Struggling with pagination

Hi,

I’ve been working with the Hubspot API, using the http node, and struggling to combine my paginated results for further processing.

I’ve put together a prototype flow that uses the Hubspot search endpoint to find “Companies” that have changed recently. I’ve managed to figure how to use the pagination, and have an IF node that is storing up each of the pages, but I’m struggling to merge the pages together.

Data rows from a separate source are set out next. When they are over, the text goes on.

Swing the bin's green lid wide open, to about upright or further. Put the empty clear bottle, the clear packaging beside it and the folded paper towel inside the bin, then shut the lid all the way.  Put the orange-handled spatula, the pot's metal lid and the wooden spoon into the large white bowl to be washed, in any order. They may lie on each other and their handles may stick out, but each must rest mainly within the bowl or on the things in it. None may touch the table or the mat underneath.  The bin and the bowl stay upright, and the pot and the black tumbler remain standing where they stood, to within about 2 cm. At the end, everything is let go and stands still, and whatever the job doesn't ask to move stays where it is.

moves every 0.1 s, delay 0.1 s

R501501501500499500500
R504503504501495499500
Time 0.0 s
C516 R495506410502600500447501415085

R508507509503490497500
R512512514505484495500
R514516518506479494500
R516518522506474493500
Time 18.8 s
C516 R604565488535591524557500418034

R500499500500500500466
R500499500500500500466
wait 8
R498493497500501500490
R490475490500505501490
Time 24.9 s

I’ve cobbled together something from other forum topics, but it isn’t working, and I’m at the limit of my javascript capability (as in I have none :slight_smile:).

Here is the workflow

and here is a visual of the flow:

Any guidance on how to make the final function work to combine the pages would be helpful.

Thanks
Scott

Hey @scottjscott,

I don’t have the answer to your question but why not use the Hubspot node which has an option to get recently created / modified companies from a certain timestamp?

Hey @Jon, the short answer is that I will probably utilise the HubSpot connectors somewhere in my workflows.

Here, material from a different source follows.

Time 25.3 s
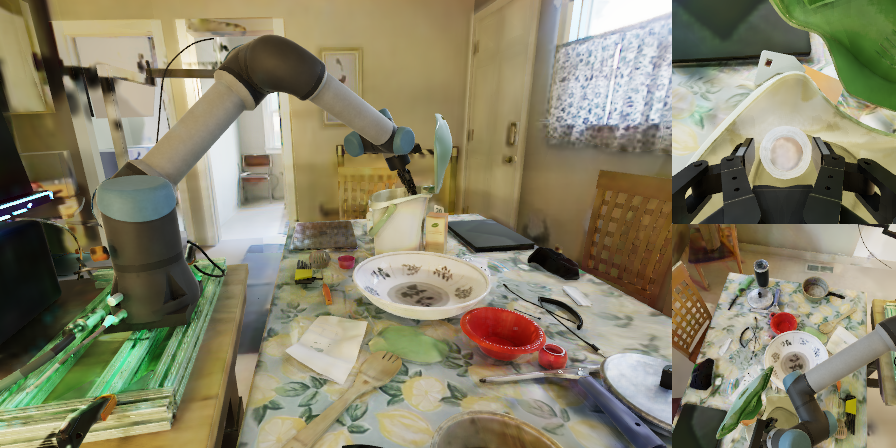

The longer answer, for another time, is that I need to get an http style solution working that will allow me to deal with pagination because of data volumes: and it won’t be enough to rely upon webhooks / triggers.

Regards
Scott

1 Like

That makes sense, just wasn’t sure if taking the longer route was worth the effort if it is something you need now but for learning how to deal with the pages and merging it makes sense.

What does the data look like that is hitting the function node is it just the last page or everything and it just needs cleaning?

I’ve got a working solution which I’m just pulling together and will post here shortly - as ever, I have borrowed from a solution in another forum post :smiley:

1 Like

Ok, I’ve got myself a solution that works now - I’m sure there are quicker / more optimal ways of doing this, but this will do me for now, and it was a learning exercise too :smiley:

My aim was to setup a 1 way sync of new Companies created in Hubspot, to a staging table in our data warehouse (Postgres). To make this work in this workflow I’ve created an offsets table in the data warehouse to store a timestamp offset and a batch number.

The pagination works nicely now - I’m pulling 50 items per page when I search for new companies, and I’ve managed to combine the pages using a Function node (thanks @RicardoE105 , @jan for the inspiration in other forum posts).

Before I insert the items into the data warehouse, I also assign them a uuid, and I associate them with the batch number created earlier in the workflow (will help with data processing downstream).

There are a couple of points where I introduce waiting time so I avoid hitting Hubspot API limits (150 every 10 seconds on professional edition, lower on the entry level Hubspot, so I’ve gone for 100).

This data is going to be part of a data model build that uses dbt, so I’ve just inserted the Hubspot properties retrieved from the API into a single json column in the database (I’ll disassemble it later).

Now I’ve gone back over this I can see a couple of areas where there is room for improvement, especially when the workflow returns no items from the API - it just stops at the Combine Companies node, which still works, but I need to improve upon that in the future.

Anyway, I’ve learnt more about n8n in the process and I’ve got a working solution that with a few tweaks will get us synchronising hubspot entities to our data warehouse for use in real customer analytics.

I also learnt that when you see some workflows you want to try from the forums, you can simply copy them and then past them on to the workflow canvas! That has saved a lot of time!!!

5 Likes

wow this is super helpful. And the copy function is so useful!

1 Like